Page MenuHomePhabricator

Non-alphanumeric characters in wgDBname break file uploads
Open, MediumPublic

Description

The default upload directory contains the database name, and is validated by FileBackendStore::isValidContainerName() which only allows alphanumberic characters, - and _, so any other character in the database name breaks uploads completely and results in an error message saying Could not create directory "mwstore://local-backend/local-public/<path>". The dot character (disallowed, apparently, for Swift compatibility) especially is a common pain point since databases are sometimes named after domain names.

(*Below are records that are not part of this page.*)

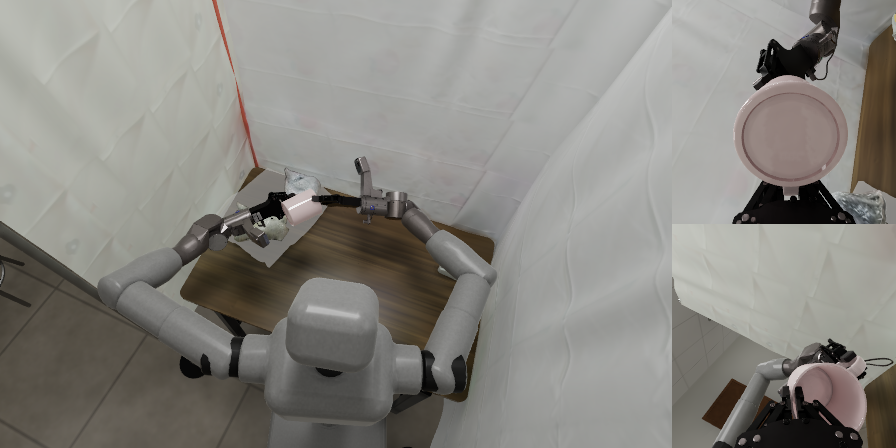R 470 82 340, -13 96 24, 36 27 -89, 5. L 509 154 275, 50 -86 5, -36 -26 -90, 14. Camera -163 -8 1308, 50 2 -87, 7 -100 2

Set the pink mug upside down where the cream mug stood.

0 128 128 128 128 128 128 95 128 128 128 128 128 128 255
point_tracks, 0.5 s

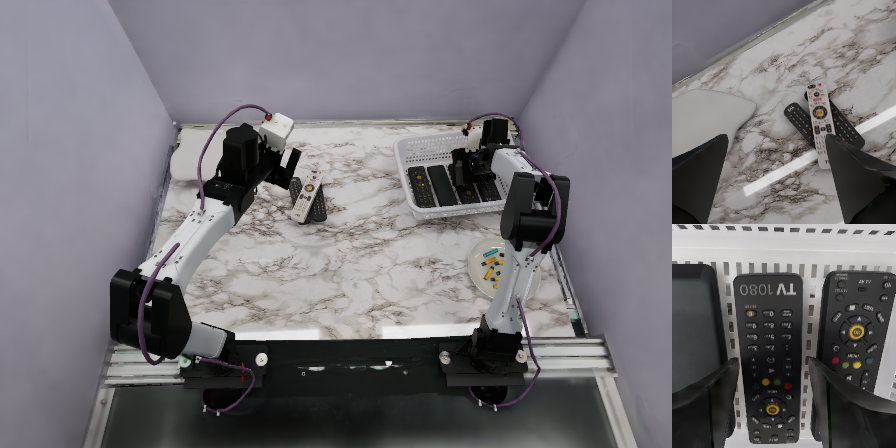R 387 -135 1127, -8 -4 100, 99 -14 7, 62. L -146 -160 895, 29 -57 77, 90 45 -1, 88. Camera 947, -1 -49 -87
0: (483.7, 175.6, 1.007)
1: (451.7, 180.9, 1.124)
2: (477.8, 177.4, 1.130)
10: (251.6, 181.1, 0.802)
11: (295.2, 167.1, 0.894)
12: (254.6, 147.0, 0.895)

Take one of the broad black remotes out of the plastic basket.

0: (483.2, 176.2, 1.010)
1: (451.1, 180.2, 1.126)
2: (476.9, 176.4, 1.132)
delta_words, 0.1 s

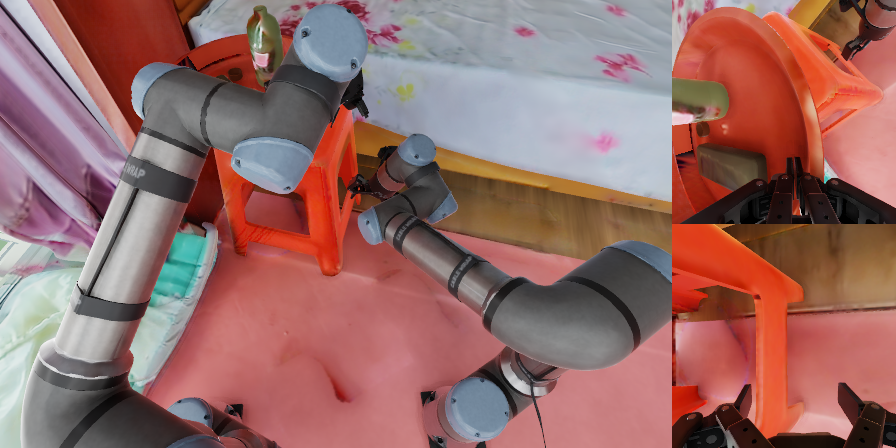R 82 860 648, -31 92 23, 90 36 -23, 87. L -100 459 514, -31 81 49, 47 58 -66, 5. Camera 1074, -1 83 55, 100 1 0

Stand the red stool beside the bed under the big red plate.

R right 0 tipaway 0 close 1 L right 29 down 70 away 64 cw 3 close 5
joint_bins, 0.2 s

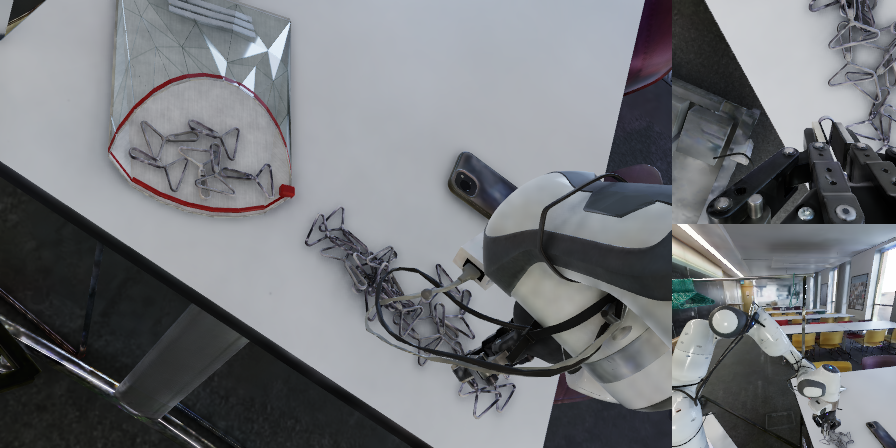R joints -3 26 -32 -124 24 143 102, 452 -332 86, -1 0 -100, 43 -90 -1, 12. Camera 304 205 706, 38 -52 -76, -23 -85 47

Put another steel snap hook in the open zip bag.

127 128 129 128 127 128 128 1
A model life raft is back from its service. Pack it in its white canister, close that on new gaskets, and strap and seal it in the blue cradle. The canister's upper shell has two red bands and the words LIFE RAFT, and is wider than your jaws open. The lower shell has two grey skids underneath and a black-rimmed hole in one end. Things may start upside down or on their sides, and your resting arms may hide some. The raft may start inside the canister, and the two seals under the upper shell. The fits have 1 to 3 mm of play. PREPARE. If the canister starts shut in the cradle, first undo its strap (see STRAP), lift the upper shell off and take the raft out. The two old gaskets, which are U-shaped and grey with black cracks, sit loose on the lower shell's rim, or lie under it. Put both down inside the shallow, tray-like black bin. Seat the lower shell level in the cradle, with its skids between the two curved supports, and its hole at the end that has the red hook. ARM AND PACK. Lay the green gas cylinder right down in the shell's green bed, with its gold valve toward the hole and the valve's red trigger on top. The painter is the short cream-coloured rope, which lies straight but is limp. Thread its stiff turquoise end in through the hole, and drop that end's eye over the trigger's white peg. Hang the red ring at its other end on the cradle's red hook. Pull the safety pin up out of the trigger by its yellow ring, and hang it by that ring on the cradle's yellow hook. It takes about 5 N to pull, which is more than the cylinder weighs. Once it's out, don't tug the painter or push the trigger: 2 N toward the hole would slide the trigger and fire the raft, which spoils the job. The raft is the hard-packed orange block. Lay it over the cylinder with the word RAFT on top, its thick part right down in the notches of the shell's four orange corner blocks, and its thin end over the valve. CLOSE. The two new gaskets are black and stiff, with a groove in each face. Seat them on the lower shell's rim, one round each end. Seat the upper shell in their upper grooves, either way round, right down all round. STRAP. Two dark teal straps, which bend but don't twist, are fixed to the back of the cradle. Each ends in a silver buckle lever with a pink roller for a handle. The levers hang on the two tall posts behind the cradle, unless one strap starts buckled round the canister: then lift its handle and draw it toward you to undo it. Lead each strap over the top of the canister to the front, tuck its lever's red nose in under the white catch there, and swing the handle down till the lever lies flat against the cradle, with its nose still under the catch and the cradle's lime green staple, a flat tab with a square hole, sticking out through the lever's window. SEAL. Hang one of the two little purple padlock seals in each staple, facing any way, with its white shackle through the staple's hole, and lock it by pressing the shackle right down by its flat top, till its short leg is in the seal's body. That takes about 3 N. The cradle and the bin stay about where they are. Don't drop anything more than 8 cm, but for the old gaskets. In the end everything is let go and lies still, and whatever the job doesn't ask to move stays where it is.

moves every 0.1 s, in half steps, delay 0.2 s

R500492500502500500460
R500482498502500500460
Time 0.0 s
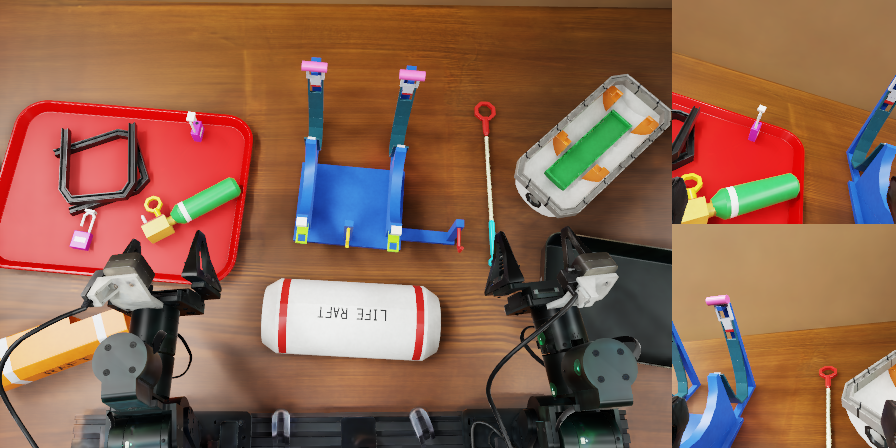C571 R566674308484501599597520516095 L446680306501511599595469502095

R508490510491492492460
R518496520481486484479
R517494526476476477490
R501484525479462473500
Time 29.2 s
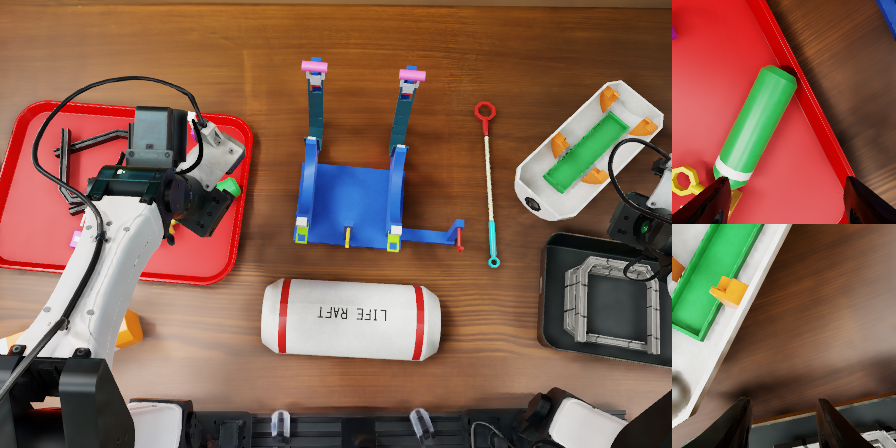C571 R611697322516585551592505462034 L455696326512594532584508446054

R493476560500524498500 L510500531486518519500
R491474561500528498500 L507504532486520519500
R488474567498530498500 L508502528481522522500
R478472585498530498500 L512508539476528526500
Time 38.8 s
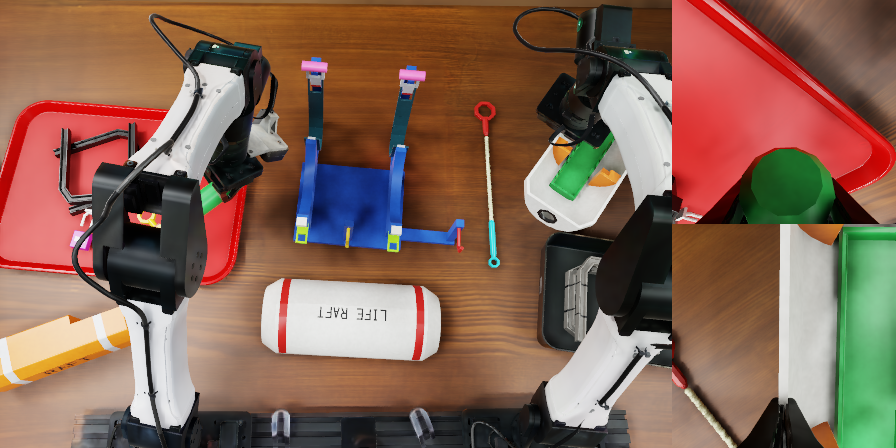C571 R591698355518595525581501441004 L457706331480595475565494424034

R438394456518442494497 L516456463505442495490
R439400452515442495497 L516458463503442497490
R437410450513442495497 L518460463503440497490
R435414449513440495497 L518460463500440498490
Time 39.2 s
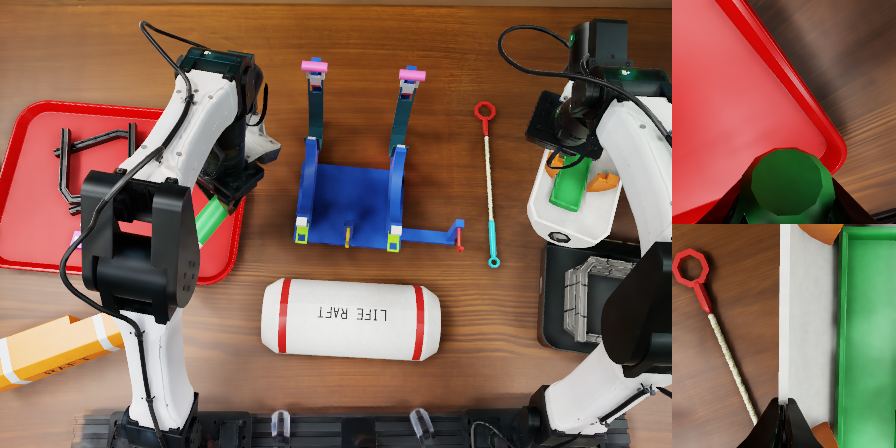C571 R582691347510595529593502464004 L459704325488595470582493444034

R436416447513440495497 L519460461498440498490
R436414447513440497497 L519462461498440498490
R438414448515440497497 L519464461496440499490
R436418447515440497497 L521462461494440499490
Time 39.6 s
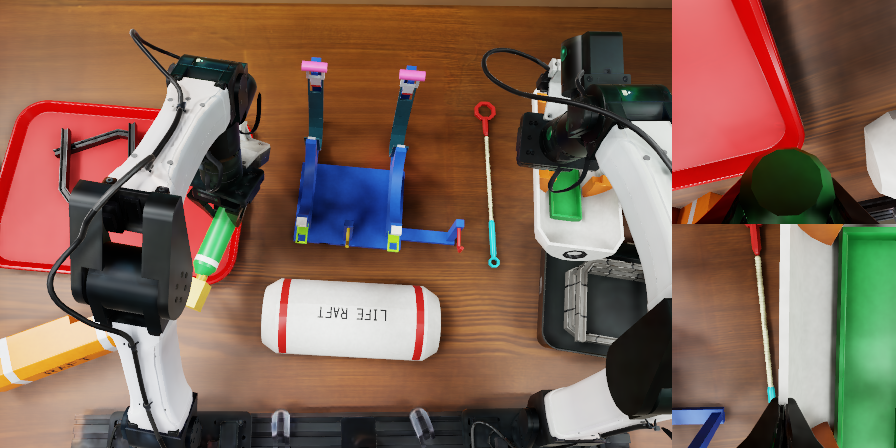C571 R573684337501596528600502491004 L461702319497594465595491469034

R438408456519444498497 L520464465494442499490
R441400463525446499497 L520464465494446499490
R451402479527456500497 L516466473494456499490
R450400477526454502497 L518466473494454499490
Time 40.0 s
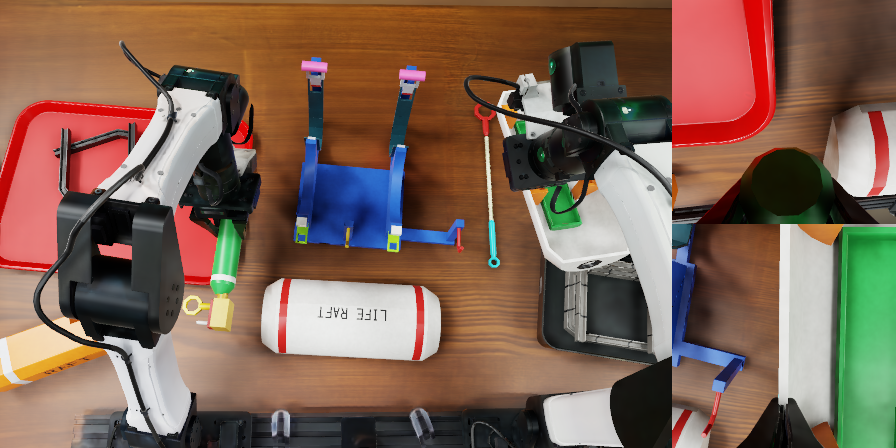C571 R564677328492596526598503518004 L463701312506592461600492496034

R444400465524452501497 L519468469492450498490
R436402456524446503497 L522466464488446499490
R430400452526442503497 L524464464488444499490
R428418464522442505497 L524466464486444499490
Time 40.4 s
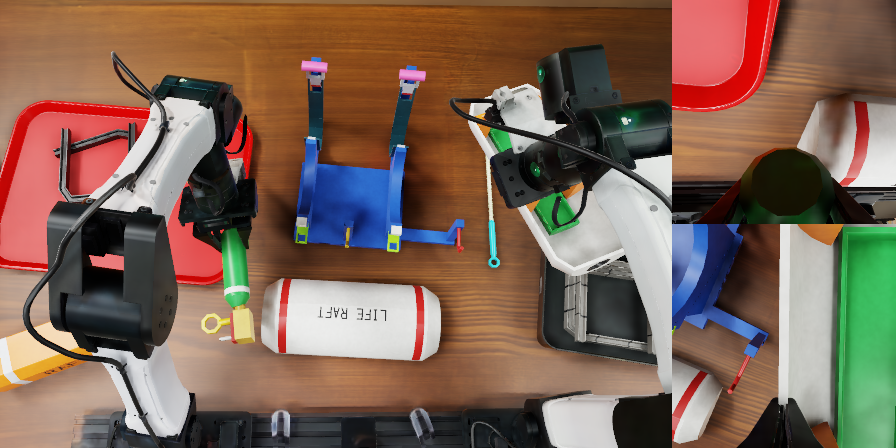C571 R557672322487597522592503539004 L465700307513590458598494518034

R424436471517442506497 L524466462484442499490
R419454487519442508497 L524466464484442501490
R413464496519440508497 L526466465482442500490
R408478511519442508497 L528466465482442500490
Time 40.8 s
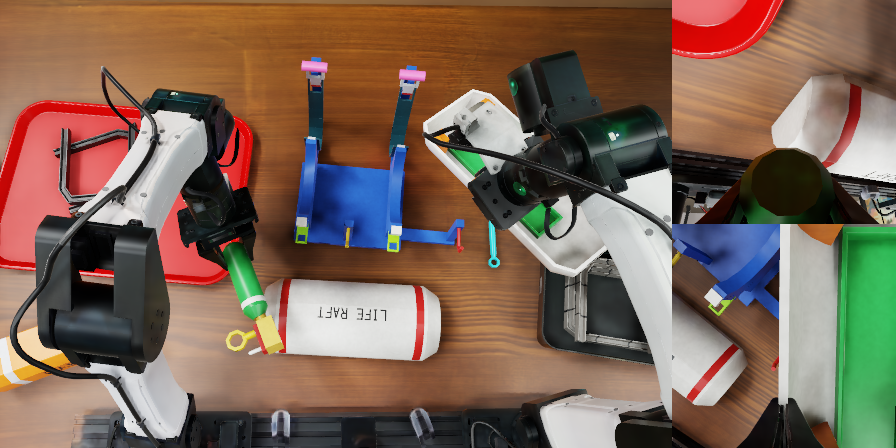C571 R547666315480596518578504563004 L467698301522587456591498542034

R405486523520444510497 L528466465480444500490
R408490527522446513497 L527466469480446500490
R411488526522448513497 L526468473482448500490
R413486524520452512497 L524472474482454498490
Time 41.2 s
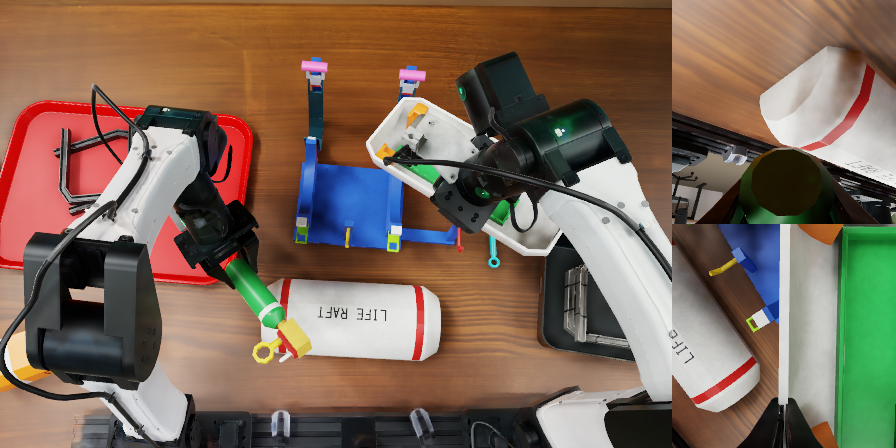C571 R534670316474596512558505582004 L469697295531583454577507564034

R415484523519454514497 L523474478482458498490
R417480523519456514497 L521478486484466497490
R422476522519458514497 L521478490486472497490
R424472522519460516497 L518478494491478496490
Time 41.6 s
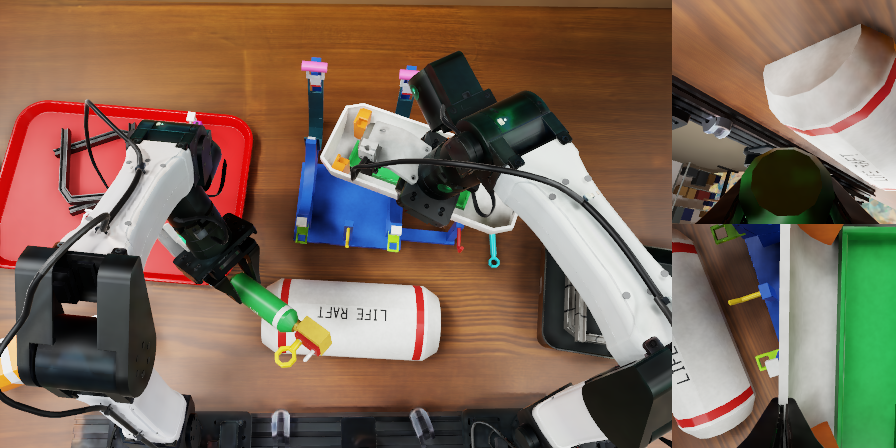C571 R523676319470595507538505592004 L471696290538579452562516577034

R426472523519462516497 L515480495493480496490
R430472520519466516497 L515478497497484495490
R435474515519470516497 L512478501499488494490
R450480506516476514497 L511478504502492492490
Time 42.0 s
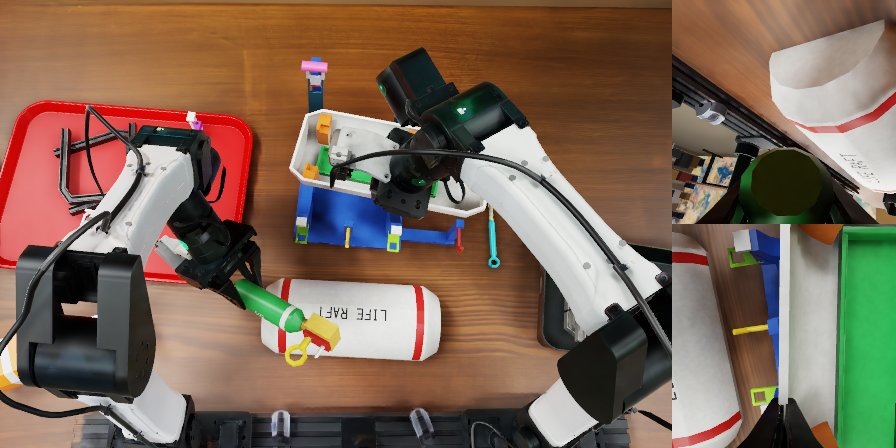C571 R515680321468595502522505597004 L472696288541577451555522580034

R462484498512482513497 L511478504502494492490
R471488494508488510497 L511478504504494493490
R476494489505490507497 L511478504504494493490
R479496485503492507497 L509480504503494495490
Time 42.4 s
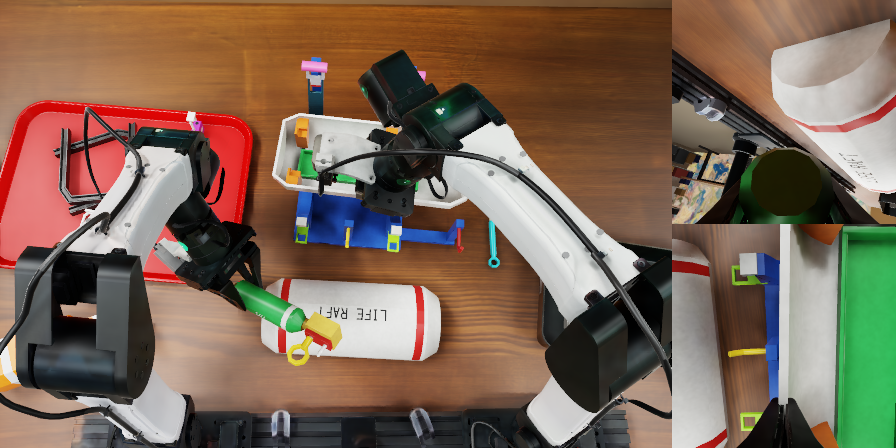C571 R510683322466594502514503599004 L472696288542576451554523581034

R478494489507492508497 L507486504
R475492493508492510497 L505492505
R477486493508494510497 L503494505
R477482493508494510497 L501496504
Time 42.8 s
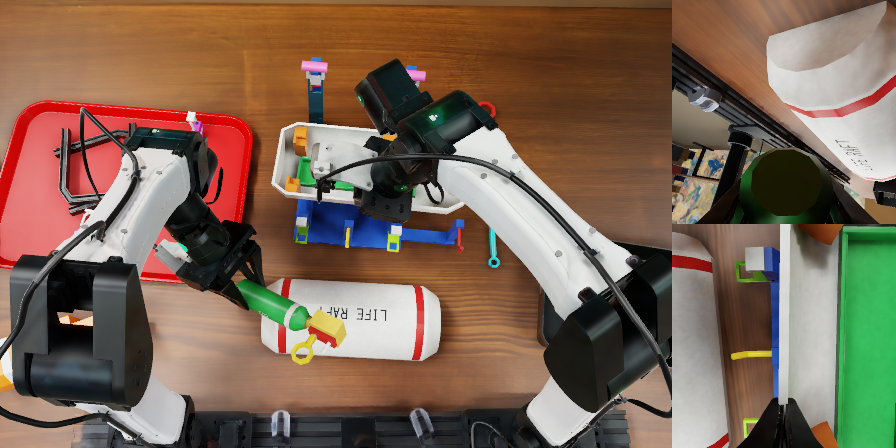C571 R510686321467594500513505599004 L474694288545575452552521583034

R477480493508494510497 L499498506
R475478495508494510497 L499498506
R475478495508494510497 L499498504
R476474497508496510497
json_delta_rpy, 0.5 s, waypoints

The container name is generated from the DB name in FileBackendStore::fullContainerName(), so invalid characters should probably be escaped there.

Event Timeline

bzimport raised the priority of this task from to Low.Nov 22 2014, 1:21 AM
bzimport set Reference to bz44066.
bzimport added a subscriber: Unknown Object (MLST).

Hi grotlek, thanks for reporting and tracking this down!

In current git master (1.21wmf8) this function is located in the file
./includes/filebackend/FileBackendStore.php and you refer to this regex:

return preg_match( '/^[a-z0-9][a-z0-9-_]{0,199}$/i', $container );

grotlek wrote:

Hi Andre,

Yep, that's the one. It looks like it must have moved since 1.19. Sorry I don't have the code near me -- it's in a cold, dark and noisy room -- but from that, it looks like it's doing a case insensitive match anyways, so the only addition I'd suggest is a . character in the second square brackets. (I'm not sure whether I missed spotting that previously -- I was on a "just get it working" mission :-).

Of course, while this fixes my problem, I could not tell you whether:
a) it would have any unwanted side effects or implications elsewhere.
b) it would then make the regex cover all valid scenarios (i.e., do people use other characters?)

I was a bit hesitant from posting this at all, as I couldn't even figure out why it was fiddling with with the database name at all during file upload (it isn't using it in any obvious way -- the uploaded files don't go to a directory containing the DB name, for example). Given this, I'll back out at this point and let you more-knowledgeable folks handle it (if any change is warranted).

  • Grotty.

44949 is another report of this bug. The regex is so strict to catch any container names that would break cloud storage backends that may use a '.' to separate namespaces. I just submitted a patch that leaves the strict regex in FileBackendStore but overrides it in FSFileBackend with a much more relaxed one that allows anything but '/'.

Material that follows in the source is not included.